Elharrar V, Foster P R, Jirak T L, Gaum W E, Zipes D P
Circ Res. 1977 Jan;40(1):98-105. doi: 10.1161/01.res.40.1.98.
Changes in the ventricular diastolic excitability threshold following occlusion of the left anterior descending coronary artery (LAD) were studied in open-chest anesthetized dogs by using a new automatic threshold-following pacemaker (ATFP). The ATFP measures the diastolic excitability threshold by successively decreasing the duration of regularly occurring pacing stimuli until the ventricle fails to respond. Under control conditions, the threshold stimulus duration was 60 +/- 4 (mean +/- SEM) musec. In the first 1-3 minutes following occlusion of the LAD, the diastolic excitability threshold in the ischemic zone (IZ) decreased to 51 +/- 5 musec and then rapidly increased to 600 musec at 5 minutes. The initial decrease in excitability threshold at IZ could be abolished by elevating the serum K+ concentration prior to the LAD occlusion. These changes in excitability threshold at IZ could be prevented by infusing nonoxygenated solutions into the LAD at a site distal to the occlusion. As the excitability threshold increased in IZ during ischemia, the earliest time at which IZ could be reactivated by a stimulus with a voltage equal to twice the preligation diastolic voltage threshold was increased. In nine of 16 dogs, after 5 minutes of LAD ligation, the IZ to normal zone (NZ( activation time (when stimulating at IZ) exceeded the NZ to IZ activation time (when stimulating at NZ) by an average of 9 msec. We also found that in four dogs the NZ to IZ activation time exceeded the IZ to NZ activation time by an average of 10 msec. We conclude from these findings that a gradient of increasing excitability threshold exists as one moves from normally perfused toward more ischemic tissue, passing through a heterogenous border zone that manifests some areas which have a decreased excitability threshold and other areas which have an increased excitability threshold, and that these changes in excitability importantly influence the determination of refractory period durations and conduction times.
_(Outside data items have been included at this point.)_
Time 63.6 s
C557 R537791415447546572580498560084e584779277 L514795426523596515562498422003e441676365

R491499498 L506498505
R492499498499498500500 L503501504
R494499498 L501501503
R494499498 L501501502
采用新型自动阈值跟踪起搏器(ATFP),在开胸麻醉犬身上研究了左前降支冠状动脉(LAD)闭塞后心室舒张期兴奋性阈值的变化。ATFP通过连续缩短规则出现的起搏刺激持续时间,直至心室无反应,来测量舒张期兴奋性阈值。在对照条件下,阈值刺激持续时间为60±4(均值±标准误)毫秒。在LAD闭塞后的最初1 - 3分钟内,缺血区(IZ)的舒张期兴奋性阈值降至51±5毫秒,然后在5分钟时迅速升至600毫秒。在LAD闭塞前升高血清钾浓度可消除IZ处兴奋性阈值的初始下降。通过在闭塞部位远端向LAD输注非氧合溶液,可预防IZ处兴奋性阈值的这些变化。随着缺血期间IZ处兴奋性阈值升高,用等于结扎前舒张期电压阈值两倍的电压刺激使IZ重新激活的最早时间延长。在16只犬中的9只,LAD结扎5分钟后,IZ至正常区(NZ)的激活时间(在IZ刺激时)比NZ至IZ的激活时间(在NZ刺激时)平均长9毫秒。我们还发现,在4只犬中,NZ至IZ的激活时间比IZ至NZ的激活时间平均长10毫秒。从这些发现我们得出结论,当从正常灌注组织向更缺血组织移动时,存在兴奋性阈值升高的梯度,经过一个异质边界区,该区域表现出一些兴奋性阈值降低的区域和其他兴奋性阈值升高的区域,并且这些兴奋性变化重要地影响不应期持续时间和传导时间的测定。